2. Set Theory Operations
For these operations (except Cartesian Product), the two tables must be Union Compatible (meaning they have the same number of columns with matching data types).
- Union (∪): Combines all rows from two tables, removing duplicates. Example: Staff ∪ Managers results in a list of everyone in both categories.
- Intersection (∩): Returns only the rows that appear in both tables. Example: Engineering Students ∩ Scholarship Holders finds students who are in both groups.
- Set Difference (-): Returns rows that are in the first table but not in the second. Example: All Customers – Inactive Customers gives you only the active customers.
- Cartesian Product (×): Combines every row of the first table with every row of the second. If Table A has n rows and Table B has m rows, the result has n × m rows. Symbol: R × S
3. The Join Operation (⋈)
The Join is a “binary” operation that combines related tuples from two relations into a single tuple. It is essentially a Cartesian Product followed by a Selection based on a common attribute.
- Theta Join (⋈θ): Joins tables based on a general condition (like >, <, or =).
- Equi-Join: A special case of Theta Join where only the “equals” (=) operator is used.
- Natural Join (⋈): The most common join. It automatically joins tables based on columns with the same name and same data type, then removes the redundant duplicate column.
Summary Table
| Operation | Notation | SQL Equivalent | Result Focus |
|---|---|---|---|
| Select | σ | WHERE | Filtering Rows |
| Project | Π | SELECT columns | Filtering Columns |
| Union | ∪ | UNION | Combining Records |
| Difference | – | EXCEPT / MINUS | Excluding Records |
| Cartesian | × | CROSS JOIN | All Combinations |
| Join | ⋈ | INNER JOIN | Linking related data |
Relational Calculus Concepts
Relational Calculus is a non-procedural or declarative query language. Unlike Relational Algebra, which tells the computer how to get the data, Relational Calculus simply describes what data is needed using mathematical logic.

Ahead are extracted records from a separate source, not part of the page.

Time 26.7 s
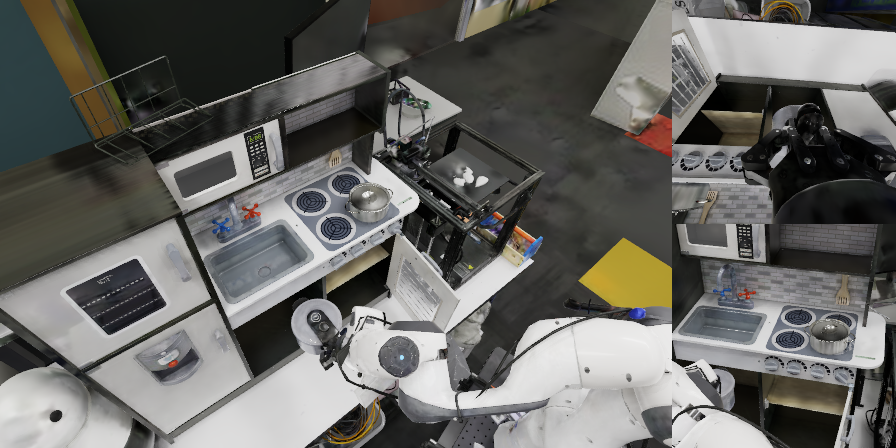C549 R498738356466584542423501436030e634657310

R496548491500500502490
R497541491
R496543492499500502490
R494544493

1. Tuple Relational Calculus (TRC)
TRC focuses on selecting entire tuples (rows) from a relation based on a condition. It uses a tuple variable t that ranges over a relation.
- Syntax: {t | P(t)}
- t: The resulting tuple variable.
- P(t): The predicate (logical condition) that must be true for t to be included.

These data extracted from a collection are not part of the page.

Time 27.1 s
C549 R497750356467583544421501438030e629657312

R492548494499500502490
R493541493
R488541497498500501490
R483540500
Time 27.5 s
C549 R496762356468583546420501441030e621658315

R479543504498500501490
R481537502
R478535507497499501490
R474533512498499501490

- Logical Operators: Uses ∧ (AND), ∨ (OR), ¬ (NOT).
- Quantifiers:
- Existential (∃): “There exists” at least one tuple.
- Universal (∀): “For all” tuples in a relation.
Example: To find the names of all employees who work in Department 5:
2. Domain Relational Calculus (DRC)
DRC is similar to TRC but uses domain variables (variables representing individual column values) rather than entire rows.

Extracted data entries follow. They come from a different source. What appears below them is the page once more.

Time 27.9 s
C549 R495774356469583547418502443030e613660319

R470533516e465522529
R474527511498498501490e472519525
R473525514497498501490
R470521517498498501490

- Syntax: {〈x1, x2, &dots;, xn〉 | P(x1, x2, &dots;, xn)}
- 〈x1, x2, &dots;, xn〉: The set of attributes to be returned.
- P(x1, &dots;): The condition the domain variables must satisfy.
Example: To find the names and ages of students older than 20 from a Student(Name, Age, Grade) table:
Relational Algebra vs. Relational Calculus
The main difference lies in the approach to data retrieval.
| Feature | Relational Algebra | Relational Calculus |
|---|---|---|
| Type | Procedural (How to get it) | Declarative (What to get) |
| Philosophy | Prescriptive: Defines the sequence of steps. | Descriptive: Defines the end result. |
| Logic Basis | Set Theory and Operations. | First-Order Predicate Logic. |
| Language Base | Basis for implementation plans. | Basis for the SQL language. |
| Operations | Uses σ, Π, ∪, ⋈, etc. | Uses t, ∃, ∀, ∧, ∨, etc. |
| Order | Order of operations matters. | No order is specified. |
Summary of Basic Operations (Relational Algebra)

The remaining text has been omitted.